Director: Antoine Fuqua
Writers: Ian Shorr(screenplay by), Todd Stein (screen story by), D. Eric Maikranz (based on the book “The Reincarnationist Papers” by)
Stars: Mark Wahlberg, Chiwetel Ejiofor, Sophie Cookson
Right off the bat, Infinite makes the near-fatal narrative mistake of laying out the entire premise during Mark Wahlberg’s introductory voiceover.
That premise: There are hundreds of repeatedly-reincarnated people on Earth called Infinites, who fully remember all of their past lives, retaining their growing set of skills from one life to another. One group of them, the Believers, are sort of like guardians who use their abilities to try and improve the world. Conversely, the Nihilists – sick of living forever – are hellbent on destroying all life, thus ending their torment.

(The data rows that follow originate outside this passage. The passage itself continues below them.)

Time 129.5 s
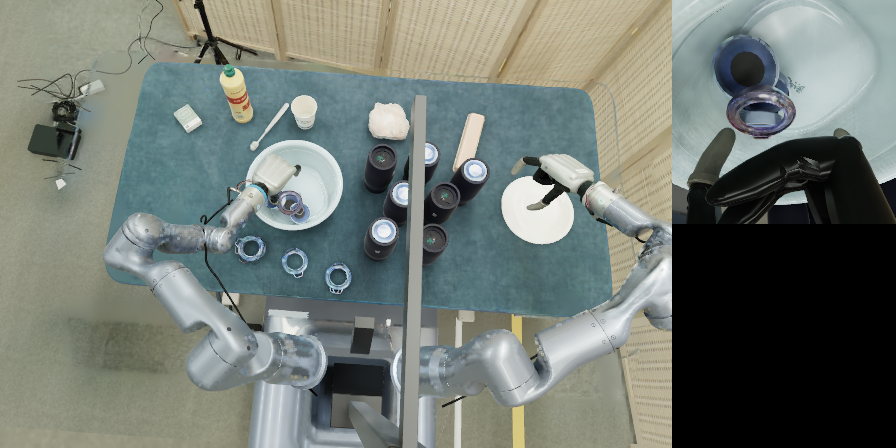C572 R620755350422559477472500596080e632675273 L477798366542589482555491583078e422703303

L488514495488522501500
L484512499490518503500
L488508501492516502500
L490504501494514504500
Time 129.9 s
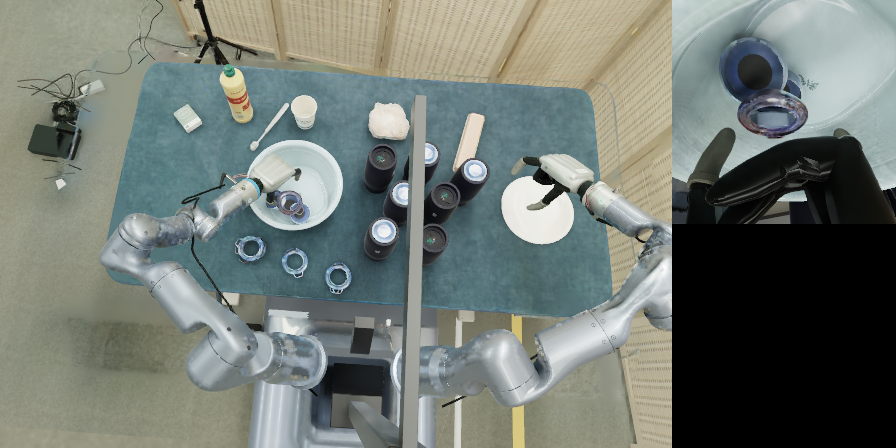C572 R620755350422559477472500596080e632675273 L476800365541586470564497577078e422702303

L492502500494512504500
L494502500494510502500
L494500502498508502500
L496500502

However, Evan McCauley (Wahlberg) has mental issues which keep him from remembering anything, so he wonders why he’s such a skilled fighter and swordsman. Because of the opening exposition, the audience is already 100% certain he’s not only a Believer, but a huge part of the film will likely focus on Evan discovering who he really is. In the meantime, he’s pursued by Bathurst (Chiwetel Ejiofor), a former friend from a previous life who’s now a Nihilist. Evan is rescued by a group of Believers who hope to jog his memory because it turns out he was once known as Treadway, who hid a device called the Egg, containing a virus that’ll wipe out all life on Earth. Needless to say, both sides want to retrieve the Egg for different reasons.
Had the viewer been allowed to discover what’s going on right along with Evan, Infinite would have at least held a surprise or two. Instead, we simply watch the premise play itself out, with a lot of Matrix-style flash and action that might have been impressive 20 years ago, but is now perfunctory. Storywise, the hunt for the Egg isn’t all that interesting, nor are the people seeking it, most of whom are also similar to characters from The Matrix. As the film’s “Neo,” Wahlberg pretty much plays the same guy he always does…Mark Wahlerg, which ain’t necessarily a bad thing since he’s always been a reliable action hero. Ejiofor, on the other hand, is wasted as your standard-issue manic bad guy bent on destroying the world.
Breathlessly paced, Infinite features plenty of chases, fighting, gunplay and destruction, all presented with slick professionalism. But we’ve seen it all before, and because it spoon-feeds the entire premise almost immediately, there aren’t any real narrative surprises. That might make it a passable time-killer on Paramount+ (where Infinite first premiered), but I can’t imagine anyone ever being compelled to visit this forgettable film a second time.